What is Machine Learning & AI?
Machine learning is a sub-area of artificial intelligence. By recognising patterns in existing databases, IT systems are able to independently find solutions to problems.
Machine learning is a sub-area of artificial intelligence. With the help of machine learning, IT systems are able to recognise patterns and laws and develop solutions based on existing data and algorithms. Quasi artificial knowledge is generated from experience. The knowledge gained from the data can be generalised and used for new problem solutions or for the analysis of previously unknown data.
So that the software can learn independently and find solutions, it is necessary for people to act beforehand. For example, the systems must first be supplied with the data and algorithms relevant for learning. In addition, rules for the analysis of the database and the recognition of the patterns must be drawn up. If suitable data is available and rules are defined, systems with machine learning can do the following, among other things:
- Find, extract and summarize relevant data,
- Make predictions based on the analyzed data,
- Calculate probabilities for certain events
- adapt to developments independently and
- Optimize processes based on recognized patterns.
The different types of machine learning
Algorithms play a central role in machine learning. They are responsible for recognizing patterns and generating solutions and can be divided into different learning categories.
- supervised learning
- unsupervised learning
- partially supervised learning
- encouraging learning
- active learning
While with supervised learning example models have to be defined and specified in advance in order to assign the information to the model groups of the algorithms, the model groups with unsupervised learning are automatically created based on independently recognized patterns.
Partially supervised learning is a mixture of both methods. Empowering learning is based on rewards and punishments. This interaction tells the algorithm how to respond to different situations. This way of learning is very similar to human learning.
Finally, active learning offers the algorithm the possibility to request the desired results for certain input data. In order to minimize the number of questions, the algorithm itself selects relevant questions with high relevance to the results.
Depending on the respective system, the database can be available offline or online and can be repeated or only be available once for machine learning. Another distinguishing feature of machine learning is the simultaneous presence of the input and output pairs or their staggered development. Depending on the type, one speaks of batch learning or sequential learning.
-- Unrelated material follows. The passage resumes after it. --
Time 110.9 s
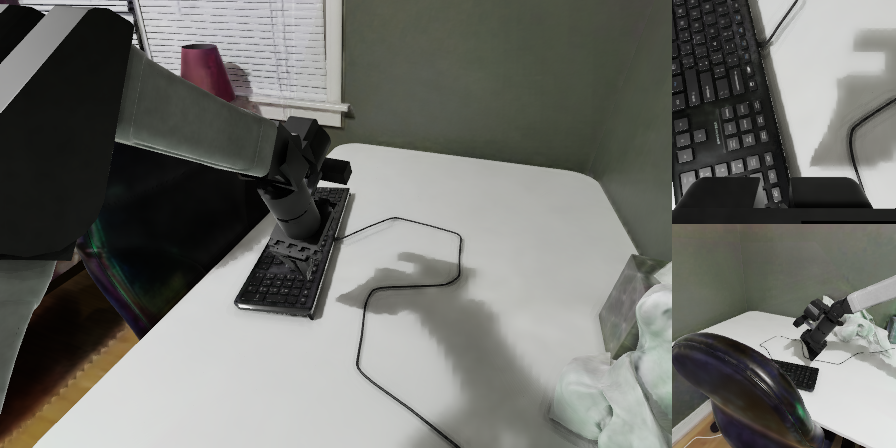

Application examples for machine learning
Machine learning has a very wide range of possible applications. In the Internet environment, machine learning is used for the following functions, for example:
- independent detection of spam mails and development of suitable spam filters
- Speech and text recognition for digital assistants
- Determining the relevance of websites for search terms
- Detection and differentiation of internet activity from natural persons and bots
Other areas of application for machine learning are image and face recognition, automatic recommendation services or automatic recognition of credit card fraud.
Big data as a driver of machine learning
The development in the field of big data technology has also given machine learning an enormous boost. Since machine learning requires large amounts of data and must be processed efficiently, big data systems form the ideal basis for this type of learning. With the help of big data, both structured and unstructured data can be analyzed quickly and with relatively little hardware expenditure and fed to the learning algorithms.
Distributed computer structures and particularly fast-working database systems are used for machine learning.
Artificial neural networks that function on the model of the human brain are also used.